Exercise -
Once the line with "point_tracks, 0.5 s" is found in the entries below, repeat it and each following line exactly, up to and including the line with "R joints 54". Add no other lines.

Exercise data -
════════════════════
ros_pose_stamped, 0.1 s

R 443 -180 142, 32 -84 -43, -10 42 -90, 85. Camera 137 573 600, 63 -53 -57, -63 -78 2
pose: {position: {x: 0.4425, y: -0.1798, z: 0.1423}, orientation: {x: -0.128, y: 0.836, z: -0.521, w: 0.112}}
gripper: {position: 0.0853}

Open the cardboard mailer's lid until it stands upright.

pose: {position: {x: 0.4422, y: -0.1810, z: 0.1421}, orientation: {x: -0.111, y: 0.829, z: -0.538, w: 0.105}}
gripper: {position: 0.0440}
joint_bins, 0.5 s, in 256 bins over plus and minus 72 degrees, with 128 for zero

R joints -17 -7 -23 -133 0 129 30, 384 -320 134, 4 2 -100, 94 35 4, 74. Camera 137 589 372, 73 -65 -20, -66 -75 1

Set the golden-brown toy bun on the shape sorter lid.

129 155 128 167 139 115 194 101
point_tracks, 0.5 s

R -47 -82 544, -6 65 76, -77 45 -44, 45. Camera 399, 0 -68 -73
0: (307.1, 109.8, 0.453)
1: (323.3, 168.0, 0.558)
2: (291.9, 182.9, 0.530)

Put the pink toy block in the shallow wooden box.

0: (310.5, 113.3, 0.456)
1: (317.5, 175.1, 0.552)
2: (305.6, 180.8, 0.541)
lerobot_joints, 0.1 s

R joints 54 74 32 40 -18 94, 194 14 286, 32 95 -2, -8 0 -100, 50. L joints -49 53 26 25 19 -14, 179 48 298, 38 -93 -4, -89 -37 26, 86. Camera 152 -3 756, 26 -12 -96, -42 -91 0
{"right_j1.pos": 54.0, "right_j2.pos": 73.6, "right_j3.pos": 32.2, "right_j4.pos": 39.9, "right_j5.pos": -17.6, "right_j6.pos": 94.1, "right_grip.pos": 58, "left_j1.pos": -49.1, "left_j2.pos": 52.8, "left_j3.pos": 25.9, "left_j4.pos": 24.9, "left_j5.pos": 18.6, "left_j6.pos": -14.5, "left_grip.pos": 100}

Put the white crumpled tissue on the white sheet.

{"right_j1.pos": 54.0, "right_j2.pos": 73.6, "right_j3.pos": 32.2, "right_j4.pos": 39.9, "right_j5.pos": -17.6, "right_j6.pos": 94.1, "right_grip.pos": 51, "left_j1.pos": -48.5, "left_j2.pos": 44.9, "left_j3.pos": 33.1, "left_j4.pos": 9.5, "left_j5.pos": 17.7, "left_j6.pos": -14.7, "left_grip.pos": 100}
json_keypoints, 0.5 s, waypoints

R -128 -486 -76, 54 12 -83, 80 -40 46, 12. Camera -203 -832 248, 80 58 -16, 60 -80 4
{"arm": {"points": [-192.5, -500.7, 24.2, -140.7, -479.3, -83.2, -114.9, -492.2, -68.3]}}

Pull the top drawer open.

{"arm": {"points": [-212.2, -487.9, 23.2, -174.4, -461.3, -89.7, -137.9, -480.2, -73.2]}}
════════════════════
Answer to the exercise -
point_tracks, 0.5 s

R -47 -82 544, -6 65 76, -77 45 -44, 45. Camera 399, 0 -68 -73
0: (307.1, 109.8, 0.453)
1: (323.3, 168.0, 0.558)
2: (291.9, 182.9, 0.530)

Put the pink toy block in the shallow wooden box.

0: (310.5, 113.3, 0.456)
1: (317.5, 175.1, 0.552)
2: (305.6, 180.8, 0.541)
lerobot_joints, 0.1 s

R joints 54 74 32 40 -18 94, 194 14 286, 32 95 -2, -8 0 -100, 50. L joints -49 53 26 25 19 -14, 179 48 298, 38 -93 -4, -89 -37 26, 86. Camera 152 -3 756, 26 -12 -96, -42 -91 0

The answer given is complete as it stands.